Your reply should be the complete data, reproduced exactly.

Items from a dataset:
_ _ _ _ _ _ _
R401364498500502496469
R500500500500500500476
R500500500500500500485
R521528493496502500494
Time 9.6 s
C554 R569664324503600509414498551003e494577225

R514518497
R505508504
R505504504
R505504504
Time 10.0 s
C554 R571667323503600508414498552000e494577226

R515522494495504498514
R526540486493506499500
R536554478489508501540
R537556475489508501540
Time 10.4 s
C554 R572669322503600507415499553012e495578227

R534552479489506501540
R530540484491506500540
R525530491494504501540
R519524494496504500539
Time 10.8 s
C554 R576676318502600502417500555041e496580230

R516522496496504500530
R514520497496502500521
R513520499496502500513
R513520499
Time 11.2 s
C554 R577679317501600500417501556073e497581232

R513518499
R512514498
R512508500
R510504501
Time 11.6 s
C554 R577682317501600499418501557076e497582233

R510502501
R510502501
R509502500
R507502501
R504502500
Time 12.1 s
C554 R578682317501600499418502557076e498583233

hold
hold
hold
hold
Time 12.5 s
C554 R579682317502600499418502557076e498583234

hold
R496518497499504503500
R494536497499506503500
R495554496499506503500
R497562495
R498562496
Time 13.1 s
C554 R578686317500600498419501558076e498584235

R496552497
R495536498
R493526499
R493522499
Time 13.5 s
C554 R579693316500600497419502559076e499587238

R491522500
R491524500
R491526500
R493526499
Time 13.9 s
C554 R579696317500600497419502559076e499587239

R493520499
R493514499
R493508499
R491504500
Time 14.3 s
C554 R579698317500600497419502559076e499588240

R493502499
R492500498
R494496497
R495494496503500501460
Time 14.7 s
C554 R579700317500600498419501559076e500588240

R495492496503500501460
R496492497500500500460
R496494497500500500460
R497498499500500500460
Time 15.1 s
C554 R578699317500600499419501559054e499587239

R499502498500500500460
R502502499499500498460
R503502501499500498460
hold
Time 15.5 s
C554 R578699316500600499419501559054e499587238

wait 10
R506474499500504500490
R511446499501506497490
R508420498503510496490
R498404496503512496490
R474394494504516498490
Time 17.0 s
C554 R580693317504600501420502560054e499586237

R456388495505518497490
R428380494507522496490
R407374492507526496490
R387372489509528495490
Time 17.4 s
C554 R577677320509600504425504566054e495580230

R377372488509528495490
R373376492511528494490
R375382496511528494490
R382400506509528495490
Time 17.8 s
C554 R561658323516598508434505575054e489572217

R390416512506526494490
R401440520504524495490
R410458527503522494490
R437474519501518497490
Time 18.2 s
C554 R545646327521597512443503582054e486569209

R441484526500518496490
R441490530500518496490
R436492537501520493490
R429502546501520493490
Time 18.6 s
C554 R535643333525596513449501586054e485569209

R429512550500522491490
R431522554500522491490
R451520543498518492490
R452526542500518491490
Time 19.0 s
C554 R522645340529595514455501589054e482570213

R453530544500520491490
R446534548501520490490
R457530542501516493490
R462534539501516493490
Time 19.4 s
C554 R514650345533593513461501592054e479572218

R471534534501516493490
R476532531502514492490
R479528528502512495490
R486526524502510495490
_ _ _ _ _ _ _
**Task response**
R401364498500502496469
R500500500500500500476
R500500500500500500485
R521528493496502500494
Time 9.6 s
C554 R569664324503600509414498551003e494577225

R514518497
R505508504
R505504504
R505504504
Time 10.0 s
C554 R571667323503600508414498552000e494577226

R515522494495504498514
R526540486493506499500
R536554478489508501540
R537556475489508501540
Time 10.4 s
C554 R572669322503600507415499553012e495578227

R534552479489506501540
R530540484491506500540
R525530491494504501540
R519524494496504500539
Time 10.8 s
C554 R576676318502600502417500555041e496580230

R516522496496504500530
R514520497496502500521
R513520499496502500513
R513520499
Time 11.2 s
C554 R577679317501600500417501556073e497581232

R513518499
R512514498
R512508500
R510504501
Time 11.6 s
C554 R577682317501600499418501557076e497582233

R510502501
R510502501
R509502500
R507502501
R504502500
Time 12.1 s
C554 R578682317501600499418502557076e498583233

hold
hold
hold
hold
Time 12.5 s
C554 R579682317502600499418502557076e498583234

hold
R496518497499504503500
R494536497499506503500
R495554496499506503500
R497562495
R498562496
Time 13.1 s
C554 R578686317500600498419501558076e498584235

R496552497
R495536498
R493526499
R493522499
Time 13.5 s
C554 R579693316500600497419502559076e499587238

R491522500
R491524500
R491526500
R493526499
Time 13.9 s
C554 R579696317500600497419502559076e499587239

R493520499
R493514499
R493508499
R491504500
Time 14.3 s
C554 R579698317500600497419502559076e499588240

R493502499
R492500498
R494496497
R495494496503500501460
Time 14.7 s
C554 R579700317500600498419501559076e500588240

R495492496503500501460
R496492497500500500460
R496494497500500500460
R497498499500500500460
Time 15.1 s
C554 R578699317500600499419501559054e499587239

R499502498500500500460
R502502499499500498460
R503502501499500498460
hold
Time 15.5 s
C554 R578699316500600499419501559054e499587238

wait 10
R506474499500504500490
R511446499501506497490
R508420498503510496490
R498404496503512496490
R474394494504516498490
Time 17.0 s
C554 R580693317504600501420502560054e499586237

R456388495505518497490
R428380494507522496490
R407374492507526496490
R387372489509528495490
Time 17.4 s
C554 R577677320509600504425504566054e495580230

R377372488509528495490
R373376492511528494490
R375382496511528494490
R382400506509528495490
Time 17.8 s
C554 R561658323516598508434505575054e489572217

R390416512506526494490
R401440520504524495490
R410458527503522494490
R437474519501518497490
Time 18.2 s
C554 R545646327521597512443503582054e486569209

R441484526500518496490
R441490530500518496490
R436492537501520493490
R429502546501520493490
Time 18.6 s
C554 R535643333525596513449501586054e485569209

R429512550500522491490
R431522554500522491490
R451520543498518492490
R452526542500518491490
Time 19.0 s
C554 R522645340529595514455501589054e482570213

R453530544500520491490
R446534548501520490490
R457530542501516493490
R462534539501516493490
Time 19.4 s
C554 R514650345533593513461501592054e479572218

R471534534501516493490
R476532531502514492490
R479528528502512495490
R486526524502510495490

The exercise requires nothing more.